News Article

Companies Confident they have the Systems and Processes in Place to meet Governance Requirements

 

02 july 2004

  • Global survey shows that 63% of companies believe they are prepared to meet Corporate Governance and accounting standards
Governance issues are driving changes in systems and processes according to research by CODA Group, the finance systems specialist. 63% of respondents said that they had the mechanisms in place to ensure executive management fulfil their primary responsibility to direct strategy and monitor performance.

The same respondents thought they had the systems in place to provide a realistic, timely, and up-to-date assessment of the company’s position and results as well as ensuring that management controls and reporting procedures are satisfactory and reliable.

David Turner, Group Marketing Manager at CODA, said of the research: “Past research has always shown that companies are behind in implementing systems to help them meet Corporate Governance requirements. Our survey shows a huge shift in this and indicates that priorities are changing and that the emphasis on Governance and compliance has pushed organizations to move IT issues up the agenda.”

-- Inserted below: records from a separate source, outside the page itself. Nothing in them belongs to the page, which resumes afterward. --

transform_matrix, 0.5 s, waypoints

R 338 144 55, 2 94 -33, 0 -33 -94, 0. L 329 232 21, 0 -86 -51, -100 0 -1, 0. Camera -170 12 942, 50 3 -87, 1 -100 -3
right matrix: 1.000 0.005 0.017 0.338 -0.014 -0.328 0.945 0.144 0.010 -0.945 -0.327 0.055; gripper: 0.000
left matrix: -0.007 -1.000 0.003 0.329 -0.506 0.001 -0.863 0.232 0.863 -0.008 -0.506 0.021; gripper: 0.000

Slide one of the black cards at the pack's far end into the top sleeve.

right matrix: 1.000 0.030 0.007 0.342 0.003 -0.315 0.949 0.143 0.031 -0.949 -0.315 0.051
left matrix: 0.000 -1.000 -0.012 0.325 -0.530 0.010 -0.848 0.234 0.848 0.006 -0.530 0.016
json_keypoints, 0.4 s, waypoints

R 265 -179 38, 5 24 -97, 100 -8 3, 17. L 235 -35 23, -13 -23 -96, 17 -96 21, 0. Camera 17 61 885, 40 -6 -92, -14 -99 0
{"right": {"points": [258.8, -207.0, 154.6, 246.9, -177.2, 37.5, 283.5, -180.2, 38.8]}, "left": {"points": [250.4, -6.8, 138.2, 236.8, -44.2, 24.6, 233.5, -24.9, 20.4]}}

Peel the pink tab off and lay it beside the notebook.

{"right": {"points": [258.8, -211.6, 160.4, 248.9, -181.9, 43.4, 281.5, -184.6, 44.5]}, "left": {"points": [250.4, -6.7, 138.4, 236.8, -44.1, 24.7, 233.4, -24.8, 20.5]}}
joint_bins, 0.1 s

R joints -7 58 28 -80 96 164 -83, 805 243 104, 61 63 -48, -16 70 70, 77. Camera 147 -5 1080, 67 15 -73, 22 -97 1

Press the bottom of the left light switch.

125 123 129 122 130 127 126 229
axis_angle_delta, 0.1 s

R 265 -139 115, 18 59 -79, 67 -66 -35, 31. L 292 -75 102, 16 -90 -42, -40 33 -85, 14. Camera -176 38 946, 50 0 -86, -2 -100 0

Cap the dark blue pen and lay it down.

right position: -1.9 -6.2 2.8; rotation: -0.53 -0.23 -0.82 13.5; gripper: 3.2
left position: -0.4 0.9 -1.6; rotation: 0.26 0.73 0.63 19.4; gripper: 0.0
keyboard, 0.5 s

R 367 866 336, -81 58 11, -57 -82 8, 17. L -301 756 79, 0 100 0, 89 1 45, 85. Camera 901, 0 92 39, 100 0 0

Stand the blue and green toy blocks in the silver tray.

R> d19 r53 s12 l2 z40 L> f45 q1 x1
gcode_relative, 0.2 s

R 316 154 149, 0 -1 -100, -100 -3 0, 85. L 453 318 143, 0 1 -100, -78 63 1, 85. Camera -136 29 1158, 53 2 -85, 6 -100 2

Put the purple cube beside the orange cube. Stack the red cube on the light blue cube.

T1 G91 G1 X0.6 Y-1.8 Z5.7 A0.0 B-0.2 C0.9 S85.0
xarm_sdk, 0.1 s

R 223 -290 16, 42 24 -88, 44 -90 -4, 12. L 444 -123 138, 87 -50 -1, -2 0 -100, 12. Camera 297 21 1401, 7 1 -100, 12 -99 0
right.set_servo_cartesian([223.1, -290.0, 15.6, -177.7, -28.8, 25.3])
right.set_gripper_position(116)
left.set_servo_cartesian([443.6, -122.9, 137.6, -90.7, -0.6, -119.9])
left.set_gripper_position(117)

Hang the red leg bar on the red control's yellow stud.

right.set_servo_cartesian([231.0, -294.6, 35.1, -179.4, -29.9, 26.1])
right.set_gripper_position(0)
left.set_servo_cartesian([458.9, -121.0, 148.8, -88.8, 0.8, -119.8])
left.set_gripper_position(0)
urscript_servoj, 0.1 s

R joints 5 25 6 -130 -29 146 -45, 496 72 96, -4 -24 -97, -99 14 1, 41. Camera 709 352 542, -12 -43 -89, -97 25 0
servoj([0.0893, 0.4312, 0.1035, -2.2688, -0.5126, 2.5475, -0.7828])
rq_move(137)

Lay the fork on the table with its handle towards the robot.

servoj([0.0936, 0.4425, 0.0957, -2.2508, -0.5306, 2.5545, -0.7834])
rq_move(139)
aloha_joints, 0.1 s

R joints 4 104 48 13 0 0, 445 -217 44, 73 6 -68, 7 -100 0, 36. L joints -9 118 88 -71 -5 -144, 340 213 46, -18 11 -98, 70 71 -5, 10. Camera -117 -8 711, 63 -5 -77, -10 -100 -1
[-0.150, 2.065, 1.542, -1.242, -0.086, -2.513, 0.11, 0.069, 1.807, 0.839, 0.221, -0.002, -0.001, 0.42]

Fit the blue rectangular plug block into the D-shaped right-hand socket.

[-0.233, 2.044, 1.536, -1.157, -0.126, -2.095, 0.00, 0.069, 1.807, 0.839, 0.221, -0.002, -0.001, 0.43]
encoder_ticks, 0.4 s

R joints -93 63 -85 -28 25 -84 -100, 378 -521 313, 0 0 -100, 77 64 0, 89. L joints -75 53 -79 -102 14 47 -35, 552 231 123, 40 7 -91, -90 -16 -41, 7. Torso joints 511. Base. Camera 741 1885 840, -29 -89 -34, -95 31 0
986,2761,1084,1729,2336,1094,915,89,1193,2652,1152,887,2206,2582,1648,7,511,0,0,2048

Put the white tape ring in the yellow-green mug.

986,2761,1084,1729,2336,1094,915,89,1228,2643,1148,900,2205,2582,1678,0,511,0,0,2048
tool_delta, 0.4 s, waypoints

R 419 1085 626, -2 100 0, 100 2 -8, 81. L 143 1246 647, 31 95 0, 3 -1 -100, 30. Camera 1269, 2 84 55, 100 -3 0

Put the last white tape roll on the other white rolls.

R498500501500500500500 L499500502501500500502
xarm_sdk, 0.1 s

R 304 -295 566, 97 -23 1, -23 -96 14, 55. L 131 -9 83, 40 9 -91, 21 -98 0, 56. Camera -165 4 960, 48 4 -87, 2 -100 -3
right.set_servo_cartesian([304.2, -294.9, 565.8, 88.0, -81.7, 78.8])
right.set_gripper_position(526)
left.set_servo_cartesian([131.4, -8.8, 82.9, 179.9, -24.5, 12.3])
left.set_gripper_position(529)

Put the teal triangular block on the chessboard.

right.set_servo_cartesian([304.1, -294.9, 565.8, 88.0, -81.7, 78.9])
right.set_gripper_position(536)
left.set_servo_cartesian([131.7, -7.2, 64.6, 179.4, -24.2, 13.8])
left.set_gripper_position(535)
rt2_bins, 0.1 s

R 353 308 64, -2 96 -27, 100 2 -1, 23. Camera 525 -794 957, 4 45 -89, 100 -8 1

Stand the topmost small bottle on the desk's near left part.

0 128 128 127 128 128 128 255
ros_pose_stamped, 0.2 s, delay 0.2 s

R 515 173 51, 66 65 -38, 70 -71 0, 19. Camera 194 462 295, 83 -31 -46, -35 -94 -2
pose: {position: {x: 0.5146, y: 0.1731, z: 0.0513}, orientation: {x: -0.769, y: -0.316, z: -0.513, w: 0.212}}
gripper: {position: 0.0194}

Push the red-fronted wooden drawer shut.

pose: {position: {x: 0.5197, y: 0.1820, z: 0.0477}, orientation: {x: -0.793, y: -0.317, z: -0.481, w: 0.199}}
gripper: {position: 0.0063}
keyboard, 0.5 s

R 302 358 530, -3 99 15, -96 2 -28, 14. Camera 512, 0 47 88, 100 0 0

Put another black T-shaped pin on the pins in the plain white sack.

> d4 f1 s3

A detailed report of the research is available from CODA and shows that improving forecasting and planning systems was seen as less important than adapting finance systems to meet regulatory pressures. These findings reflect the predominantly containment or “risk as a hazard” approach to Governance.

147 international companies in the UK, Germany, France, The Netherlands and the USA were surveyed. The research looked at various aspects of Corporate Governance, Corporate Social Responsibility and compliance with accounting standards and proposed legislation. The aim of the survey was to take a sounding of the general nature and direction of Corporate Governance – as well as its implications on corporate accountability – and to establish how worldwide businesses trading internationally are responding to the growing pressures for improved Governance.

Turner continued, “Organizations must now expand the scope of their reporting systems to capture and analyse the key components of intangible assets. For many respondents, cumbersome and inefficient budgeting processes are preventing managers from getting real value from the process. More specifically, businesses are struggling to reduce the length of the planning cycle and move towards a rolling forecast approach.”

ABOUT THE SURVEY
Conducted in the spring of 2004 by PMP and NUI, Galway on behalf of CODA, the Enterprise Governance survey consisted of in-depth interviews with senior finance professionals from 147 international businesses across Europe, and the US. 33% of those interviewed were based in the UK, with a further 32% based in the United States of America. The remainder of the survey participants were drawn from France, Germany and the Netherlands. A small number of the respondents were CODA clients.

Of those organizations that participated in the study, 36% had a US parent and 28% had a UK-based parent.

The interviews were drawn from a wide range of industry sectors with the largest group being manufacturing, at 27%, followed by banking and finance at 14%.

The survey data was complemented by information from a variety of other sources, including case interviews, focus groups, and successful client engagements.